Rene June 30, 2019 No Comments

These days there are a variety of avenues available to prospective new car buyers to obtain finance. Even if your credit rating is not so flash, you still have as much accessibility to secure a car loan than you otherwise might have thought. So should you be offered the option for dealership finance, is it worth considering? Of course it pays to look into the merits of the idea, but this is what you need to know first.

You might be paying more than expected

It’s not uncommon to walk away from a dealership having been sweet-talked into purchasing other extras like extended warranty, metallic paint, fabric protection and car mats. In many instances, these are items that you probably didn’t anticipate on purchasing. What’s more, they could be factored into the total price of the transaction, so finance costs are going to be greater.

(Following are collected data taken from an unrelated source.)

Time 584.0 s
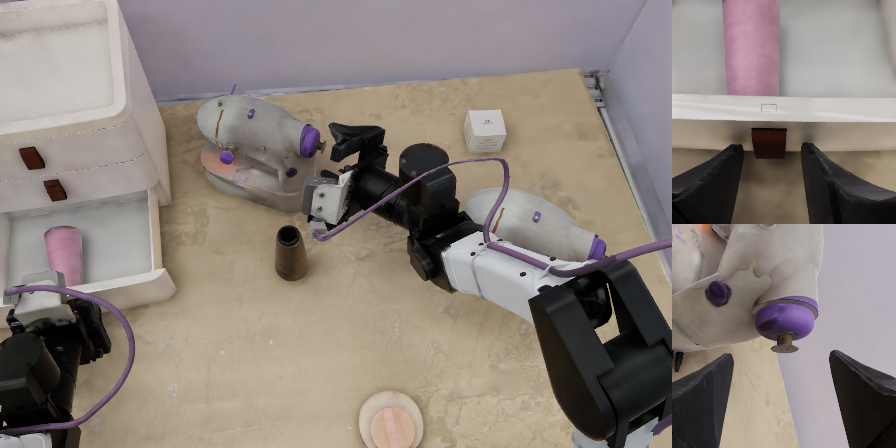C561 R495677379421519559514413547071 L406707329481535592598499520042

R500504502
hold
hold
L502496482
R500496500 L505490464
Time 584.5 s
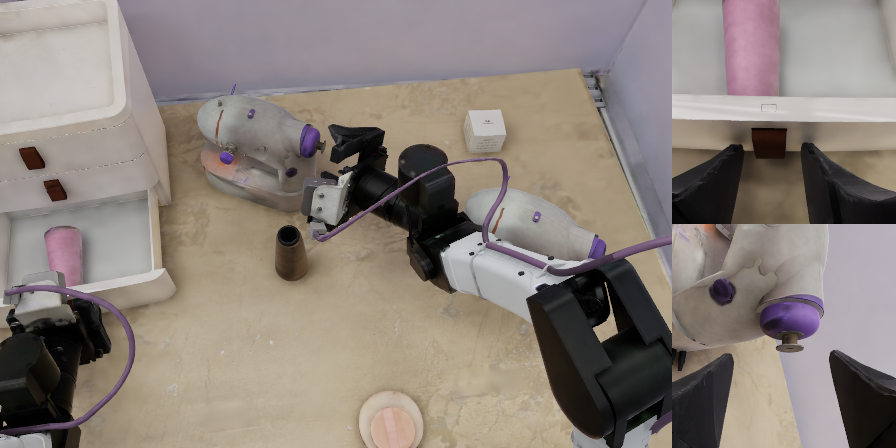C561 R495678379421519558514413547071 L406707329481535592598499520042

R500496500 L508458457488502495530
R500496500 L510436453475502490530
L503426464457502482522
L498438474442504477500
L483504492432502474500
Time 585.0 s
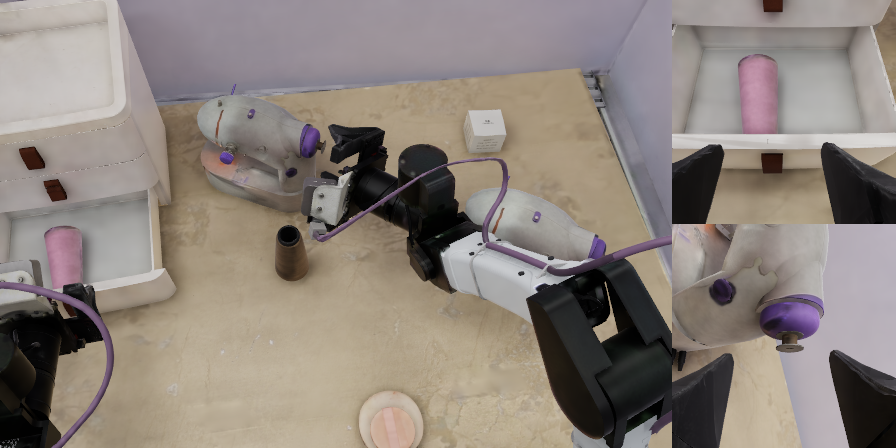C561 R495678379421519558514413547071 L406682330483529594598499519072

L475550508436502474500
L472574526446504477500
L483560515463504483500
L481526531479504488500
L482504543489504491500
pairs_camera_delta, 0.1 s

Another thing to consider is your negotiating power, which ironically, often diminishes when seeking dealer finance. You may have less room to work the price of the vehicle down, since dealers will argue that the headline figure of the interest rate is lower than you might secure elsewhere. Thankfully, last year regulations were introduced that ensure a dealer can no longer charge a higher interest rate than that they secure from a lender.

Contingent criteria could restrict your decision making

As we mentioned earlier, dealer finance is often sold under the guise of lower interest rates. However, this will typically be restricted to a finite period, usually just three years. If you can work with that timeframe, then great, otherwise you may be left with a balloon payment that could strain your cash flow position, or require you to make other sacrifices along the way to save up the required cash.

To be eligible for low interest rate financing, your choice of vehicle will be restricted to certain makes and models, generally favouring new cars only. Of course, this also happens to align with cars that depreciate quickly over the tenure of the finance, so you will be accumulating debt for a rapidly depreciating asset. Finally, dealership finance is restricted to those with good credit, so in the case of buyers with a poor credit rating, they will still need to arrange their car loan elsewhere.